Modern textual criticism of the New Testament had a strong boost if not beginning in the 19th-century discovery that the story of Jesus defending the adulteress against stoning (“Let he who is without sin first cast a stone at her”) did not appear in virtually all early manuscripts of the Gospel of John. Known as the “pericope adulterae,” this story made a conspicuous appearance outside and in late copies of the Gospel of John. Scholars came to the conclusion that the pericope adulterae could not have been original to the Gospel of John and represented an interpolation — a story inserted into the text long after the text’s original production.
The long debate over the placement of the pericope adulterae, whether it belongs in the Gospel of John or not, whether it represents a historical episode in the life of Jesus or not, has drawn upon the whole toolkit of textual and historical analysis. In a new book on the pericope adulterae, New Testament scholars Jennifer Knust and Tommy Wasserman make this point quite directly: “To tell the history of the pericope adulterae is to tell the history of the Gospels, and vice versa.”[1] In other words, the provenance and production history of this one story and how it was added to the Gospel of John is a definitive example of how all four gospels were composed and assembled.
This is to say that the rest of the Gospel of John was created in the same way and by the same process as the pericope adulterae. Without laying out all the evidence for this (go check out Knust and Wasserman’s book if you are skeptical), I’ll say that the basic compositional unit of the Gospel of John, and by extension all four gospels, is the pericope, not letters, or chapters, or verses, or other formats. If we want to keep John 3:16 in context, we’ll need to identify the pericope in which it appears and then ask questions about the production and setting of this pericope unit.

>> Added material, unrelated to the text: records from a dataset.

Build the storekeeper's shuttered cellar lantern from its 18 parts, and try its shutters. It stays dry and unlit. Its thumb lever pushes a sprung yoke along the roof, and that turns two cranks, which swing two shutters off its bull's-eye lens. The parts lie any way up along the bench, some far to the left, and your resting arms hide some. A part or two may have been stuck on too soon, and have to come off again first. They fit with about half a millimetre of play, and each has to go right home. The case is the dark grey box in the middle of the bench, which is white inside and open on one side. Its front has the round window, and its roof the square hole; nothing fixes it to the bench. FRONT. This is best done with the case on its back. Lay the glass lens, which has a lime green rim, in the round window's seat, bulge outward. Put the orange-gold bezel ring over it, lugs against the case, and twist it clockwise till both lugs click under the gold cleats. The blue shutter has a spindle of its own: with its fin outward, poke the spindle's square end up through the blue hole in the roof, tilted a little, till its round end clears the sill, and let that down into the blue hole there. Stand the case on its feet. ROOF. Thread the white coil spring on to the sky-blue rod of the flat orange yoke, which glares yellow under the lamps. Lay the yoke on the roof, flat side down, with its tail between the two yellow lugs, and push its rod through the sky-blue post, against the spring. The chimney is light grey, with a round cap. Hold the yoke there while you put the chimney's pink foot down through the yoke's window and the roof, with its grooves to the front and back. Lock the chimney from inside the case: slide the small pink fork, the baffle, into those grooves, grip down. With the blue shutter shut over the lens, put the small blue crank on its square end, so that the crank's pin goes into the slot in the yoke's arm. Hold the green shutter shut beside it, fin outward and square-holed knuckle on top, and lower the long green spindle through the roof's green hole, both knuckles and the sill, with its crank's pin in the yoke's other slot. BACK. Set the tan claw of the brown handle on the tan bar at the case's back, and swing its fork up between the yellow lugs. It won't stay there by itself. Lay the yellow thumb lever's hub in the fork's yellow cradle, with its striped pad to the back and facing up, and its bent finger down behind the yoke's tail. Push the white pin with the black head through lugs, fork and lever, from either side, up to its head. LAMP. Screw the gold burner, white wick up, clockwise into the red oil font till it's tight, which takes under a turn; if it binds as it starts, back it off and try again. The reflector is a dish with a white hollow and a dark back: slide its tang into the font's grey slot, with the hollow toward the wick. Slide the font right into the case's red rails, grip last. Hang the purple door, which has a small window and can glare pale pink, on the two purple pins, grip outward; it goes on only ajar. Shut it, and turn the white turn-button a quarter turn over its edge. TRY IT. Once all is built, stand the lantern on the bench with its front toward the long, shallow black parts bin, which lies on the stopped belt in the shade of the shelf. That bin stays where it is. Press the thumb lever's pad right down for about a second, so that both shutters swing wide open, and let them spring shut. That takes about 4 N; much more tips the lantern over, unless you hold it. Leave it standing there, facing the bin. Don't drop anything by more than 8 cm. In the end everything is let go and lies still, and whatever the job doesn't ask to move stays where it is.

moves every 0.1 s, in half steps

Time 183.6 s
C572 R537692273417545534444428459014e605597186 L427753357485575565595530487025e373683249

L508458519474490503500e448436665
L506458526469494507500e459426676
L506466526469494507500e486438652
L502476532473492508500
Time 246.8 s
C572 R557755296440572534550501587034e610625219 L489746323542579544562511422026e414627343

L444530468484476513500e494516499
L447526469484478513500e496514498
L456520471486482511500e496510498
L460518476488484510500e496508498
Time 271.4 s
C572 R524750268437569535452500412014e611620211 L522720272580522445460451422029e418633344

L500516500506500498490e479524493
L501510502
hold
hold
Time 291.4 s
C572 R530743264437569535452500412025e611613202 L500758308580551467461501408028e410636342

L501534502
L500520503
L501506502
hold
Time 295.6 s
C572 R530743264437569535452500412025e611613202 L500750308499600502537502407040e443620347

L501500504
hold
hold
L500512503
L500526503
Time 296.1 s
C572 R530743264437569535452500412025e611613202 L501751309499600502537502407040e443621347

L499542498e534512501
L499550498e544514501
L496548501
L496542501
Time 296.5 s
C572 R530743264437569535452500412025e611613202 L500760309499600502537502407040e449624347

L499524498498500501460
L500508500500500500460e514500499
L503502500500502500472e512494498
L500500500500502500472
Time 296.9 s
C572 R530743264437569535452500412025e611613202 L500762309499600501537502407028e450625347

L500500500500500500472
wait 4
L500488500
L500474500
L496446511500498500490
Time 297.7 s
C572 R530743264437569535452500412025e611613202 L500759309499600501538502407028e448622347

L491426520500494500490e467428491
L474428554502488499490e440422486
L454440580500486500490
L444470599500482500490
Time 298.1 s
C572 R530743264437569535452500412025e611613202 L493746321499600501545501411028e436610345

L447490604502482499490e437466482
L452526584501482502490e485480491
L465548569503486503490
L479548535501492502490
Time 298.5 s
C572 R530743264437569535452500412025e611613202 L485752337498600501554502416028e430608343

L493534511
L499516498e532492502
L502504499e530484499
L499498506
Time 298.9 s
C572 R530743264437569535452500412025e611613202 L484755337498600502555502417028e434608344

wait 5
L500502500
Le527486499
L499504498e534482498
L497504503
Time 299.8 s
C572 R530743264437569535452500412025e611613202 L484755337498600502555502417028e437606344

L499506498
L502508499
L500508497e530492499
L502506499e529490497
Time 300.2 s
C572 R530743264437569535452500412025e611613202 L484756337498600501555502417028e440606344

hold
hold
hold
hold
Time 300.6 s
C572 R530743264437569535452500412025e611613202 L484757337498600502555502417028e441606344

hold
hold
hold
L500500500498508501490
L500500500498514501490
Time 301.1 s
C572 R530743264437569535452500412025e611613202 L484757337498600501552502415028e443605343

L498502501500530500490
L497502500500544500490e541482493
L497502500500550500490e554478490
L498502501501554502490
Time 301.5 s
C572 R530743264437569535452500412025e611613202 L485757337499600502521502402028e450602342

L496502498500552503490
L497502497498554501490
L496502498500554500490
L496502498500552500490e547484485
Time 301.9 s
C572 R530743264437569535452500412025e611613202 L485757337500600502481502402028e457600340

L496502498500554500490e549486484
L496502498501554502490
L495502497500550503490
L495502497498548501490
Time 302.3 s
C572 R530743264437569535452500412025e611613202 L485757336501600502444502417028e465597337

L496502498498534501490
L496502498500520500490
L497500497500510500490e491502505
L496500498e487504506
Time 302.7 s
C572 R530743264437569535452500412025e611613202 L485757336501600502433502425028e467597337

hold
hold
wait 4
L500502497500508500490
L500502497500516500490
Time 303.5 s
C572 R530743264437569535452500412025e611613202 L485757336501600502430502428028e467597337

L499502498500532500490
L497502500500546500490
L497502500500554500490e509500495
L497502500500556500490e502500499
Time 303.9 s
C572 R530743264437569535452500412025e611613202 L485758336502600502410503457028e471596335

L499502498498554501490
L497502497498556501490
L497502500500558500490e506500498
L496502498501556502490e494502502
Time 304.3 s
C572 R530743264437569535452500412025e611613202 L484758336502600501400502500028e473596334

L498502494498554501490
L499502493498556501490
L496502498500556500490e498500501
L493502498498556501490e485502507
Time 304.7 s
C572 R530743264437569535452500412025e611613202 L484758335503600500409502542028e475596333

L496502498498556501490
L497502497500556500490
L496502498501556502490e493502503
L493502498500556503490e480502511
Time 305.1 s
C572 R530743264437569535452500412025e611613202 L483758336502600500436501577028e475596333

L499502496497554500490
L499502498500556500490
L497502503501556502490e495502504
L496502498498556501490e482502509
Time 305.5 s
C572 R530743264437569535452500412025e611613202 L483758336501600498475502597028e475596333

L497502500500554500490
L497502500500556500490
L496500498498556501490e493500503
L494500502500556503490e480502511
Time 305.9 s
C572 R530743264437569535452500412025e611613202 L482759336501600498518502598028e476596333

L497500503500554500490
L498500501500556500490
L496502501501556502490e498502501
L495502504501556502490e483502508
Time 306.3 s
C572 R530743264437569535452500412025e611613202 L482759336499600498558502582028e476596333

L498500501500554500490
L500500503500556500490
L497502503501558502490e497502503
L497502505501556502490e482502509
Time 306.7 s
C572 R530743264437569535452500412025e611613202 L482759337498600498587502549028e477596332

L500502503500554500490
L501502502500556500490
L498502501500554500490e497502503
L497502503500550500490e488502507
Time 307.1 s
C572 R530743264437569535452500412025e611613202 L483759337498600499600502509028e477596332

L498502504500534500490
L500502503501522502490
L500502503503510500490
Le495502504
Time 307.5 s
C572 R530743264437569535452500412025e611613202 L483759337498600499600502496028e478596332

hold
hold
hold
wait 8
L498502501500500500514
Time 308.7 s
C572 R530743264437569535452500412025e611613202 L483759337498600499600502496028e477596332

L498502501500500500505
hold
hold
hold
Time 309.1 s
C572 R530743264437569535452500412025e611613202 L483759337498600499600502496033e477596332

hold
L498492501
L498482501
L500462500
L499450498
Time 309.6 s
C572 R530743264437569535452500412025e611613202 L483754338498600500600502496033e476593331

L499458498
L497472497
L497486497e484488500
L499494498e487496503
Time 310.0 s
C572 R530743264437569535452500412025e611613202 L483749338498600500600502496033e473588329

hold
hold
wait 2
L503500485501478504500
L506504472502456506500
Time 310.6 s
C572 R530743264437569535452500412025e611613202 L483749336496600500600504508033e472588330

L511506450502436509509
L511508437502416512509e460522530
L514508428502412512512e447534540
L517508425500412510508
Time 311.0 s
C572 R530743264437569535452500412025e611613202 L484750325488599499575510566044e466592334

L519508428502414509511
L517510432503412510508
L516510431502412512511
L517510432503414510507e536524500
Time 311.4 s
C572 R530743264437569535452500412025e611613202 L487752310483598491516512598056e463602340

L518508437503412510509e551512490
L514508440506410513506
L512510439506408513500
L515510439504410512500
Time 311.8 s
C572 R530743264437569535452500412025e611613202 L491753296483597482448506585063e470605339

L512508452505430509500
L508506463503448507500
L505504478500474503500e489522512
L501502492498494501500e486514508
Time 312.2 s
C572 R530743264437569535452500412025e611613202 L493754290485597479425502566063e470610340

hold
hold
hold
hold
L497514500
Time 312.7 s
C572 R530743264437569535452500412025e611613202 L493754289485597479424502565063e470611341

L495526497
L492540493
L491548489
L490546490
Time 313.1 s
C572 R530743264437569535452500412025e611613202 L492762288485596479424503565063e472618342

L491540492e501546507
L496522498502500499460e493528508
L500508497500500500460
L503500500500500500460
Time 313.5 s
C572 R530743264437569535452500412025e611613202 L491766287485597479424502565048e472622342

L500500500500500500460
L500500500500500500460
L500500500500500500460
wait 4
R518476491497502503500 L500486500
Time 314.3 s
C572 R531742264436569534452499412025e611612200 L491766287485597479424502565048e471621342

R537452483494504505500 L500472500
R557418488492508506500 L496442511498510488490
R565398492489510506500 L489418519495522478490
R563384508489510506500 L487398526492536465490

The Pericope of the Discourse with Nicodemus
The dense and technical analysis that has identified the pericopes (pronounced per-IH-co-pees) that were assembled into the four gospels is beyond my own current scripture study. Sorry. You’ll have to trust that everything you read in Matthew, Mark, Luke, and John corresponds to a story-unit known as the pericope and that the earliest scribes of the gospels both read and heard pericopes as they participated in ekklesia gatherings, listened to narrative retellings of Jesus’s life and teachings, and debated Jewish doctrine with other Greek-speaking rabbis and students. Each pericope is prone to interpolation, folklore, and manipulation. We have to take the gospels a pericope at a time and not assume the medieval compositing that gave us the canonized text presumed by King James clergy to be authoritative represents actual history or accurate quotations of Jesus.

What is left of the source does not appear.